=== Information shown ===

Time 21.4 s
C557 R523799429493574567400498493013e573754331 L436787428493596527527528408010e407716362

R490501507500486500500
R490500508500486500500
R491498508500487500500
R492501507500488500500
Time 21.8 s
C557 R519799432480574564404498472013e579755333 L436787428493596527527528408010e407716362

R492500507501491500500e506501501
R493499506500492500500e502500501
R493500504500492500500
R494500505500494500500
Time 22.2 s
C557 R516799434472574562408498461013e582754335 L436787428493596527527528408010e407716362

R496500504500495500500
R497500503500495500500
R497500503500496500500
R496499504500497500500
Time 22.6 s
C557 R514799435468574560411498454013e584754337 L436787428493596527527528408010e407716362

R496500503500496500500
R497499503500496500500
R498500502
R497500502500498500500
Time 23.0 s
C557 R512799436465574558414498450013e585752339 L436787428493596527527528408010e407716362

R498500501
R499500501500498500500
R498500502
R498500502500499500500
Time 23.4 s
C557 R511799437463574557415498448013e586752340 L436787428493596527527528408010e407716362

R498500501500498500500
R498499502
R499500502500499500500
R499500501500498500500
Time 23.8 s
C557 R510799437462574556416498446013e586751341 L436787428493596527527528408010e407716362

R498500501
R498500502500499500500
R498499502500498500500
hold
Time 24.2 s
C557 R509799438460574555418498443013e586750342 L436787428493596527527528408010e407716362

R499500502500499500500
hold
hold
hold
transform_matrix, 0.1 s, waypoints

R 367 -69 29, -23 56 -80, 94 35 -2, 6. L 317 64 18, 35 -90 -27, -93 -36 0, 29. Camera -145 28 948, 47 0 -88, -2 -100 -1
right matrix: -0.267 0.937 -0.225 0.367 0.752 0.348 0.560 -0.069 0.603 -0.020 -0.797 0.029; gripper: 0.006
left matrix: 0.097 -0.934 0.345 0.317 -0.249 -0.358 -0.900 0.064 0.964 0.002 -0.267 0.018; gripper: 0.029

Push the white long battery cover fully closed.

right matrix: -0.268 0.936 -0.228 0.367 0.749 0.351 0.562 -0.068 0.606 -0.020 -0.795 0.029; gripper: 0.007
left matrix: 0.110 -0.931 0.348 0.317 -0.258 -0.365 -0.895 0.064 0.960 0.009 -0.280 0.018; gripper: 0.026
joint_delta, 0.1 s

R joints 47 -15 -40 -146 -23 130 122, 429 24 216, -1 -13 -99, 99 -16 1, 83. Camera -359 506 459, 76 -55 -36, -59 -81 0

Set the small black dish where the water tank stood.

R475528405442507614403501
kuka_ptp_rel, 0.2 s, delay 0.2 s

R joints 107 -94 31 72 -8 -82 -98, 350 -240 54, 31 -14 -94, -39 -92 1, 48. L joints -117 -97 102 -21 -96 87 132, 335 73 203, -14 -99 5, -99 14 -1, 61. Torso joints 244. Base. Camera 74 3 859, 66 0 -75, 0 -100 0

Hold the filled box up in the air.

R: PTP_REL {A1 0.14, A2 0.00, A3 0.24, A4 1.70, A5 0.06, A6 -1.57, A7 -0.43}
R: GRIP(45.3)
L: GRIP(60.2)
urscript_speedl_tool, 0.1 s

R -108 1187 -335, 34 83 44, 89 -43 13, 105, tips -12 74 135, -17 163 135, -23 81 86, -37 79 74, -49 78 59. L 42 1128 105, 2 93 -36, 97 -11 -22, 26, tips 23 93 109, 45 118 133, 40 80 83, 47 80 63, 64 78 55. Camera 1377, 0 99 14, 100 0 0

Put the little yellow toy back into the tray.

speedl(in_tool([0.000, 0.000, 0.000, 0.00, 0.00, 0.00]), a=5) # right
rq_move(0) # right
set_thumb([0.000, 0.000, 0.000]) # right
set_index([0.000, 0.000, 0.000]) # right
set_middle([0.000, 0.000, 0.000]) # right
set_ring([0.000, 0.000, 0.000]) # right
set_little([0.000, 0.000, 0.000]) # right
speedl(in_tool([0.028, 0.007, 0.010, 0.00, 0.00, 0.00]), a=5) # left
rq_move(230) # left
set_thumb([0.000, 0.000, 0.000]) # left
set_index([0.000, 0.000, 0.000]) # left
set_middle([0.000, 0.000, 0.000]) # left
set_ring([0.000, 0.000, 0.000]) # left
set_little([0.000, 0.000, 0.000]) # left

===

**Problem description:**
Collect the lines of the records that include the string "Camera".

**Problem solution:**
R 367 -69 29, -23 56 -80, 94 35 -2, 6. L 317 64 18, 35 -90 -27, -93 -36 0, 29. Camera -145 28 948, 47 0 -88, -2 -100 -1
R joints 47 -15 -40 -146 -23 130 122, 429 24 216, -1 -13 -99, 99 -16 1, 83. Camera -359 506 459, 76 -55 -36, -59 -81 0
R joints 107 -94 31 72 -8 -82 -98, 350 -240 54, 31 -14 -94, -39 -92 1, 48. L joints -117 -97 102 -21 -96 87 132, 335 73 203, -14 -99 5, -99 14 -1, 61. Torso joints 244. Base. Camera 74 3 859, 66 0 -75, 0 -100 0
R -108 1187 -335, 34 83 44, 89 -43 13, 105, tips -12 74 135, -17 163 135, -23 81 86, -37 79 74, -49 78 59. L 42 1128 105, 2 93 -36, 97 -11 -22, 26, tips 23 93 109, 45 118 133, 40 80 83, 47 80 63, 64 78 55. Camera 1377, 0 99 14, 100 0 0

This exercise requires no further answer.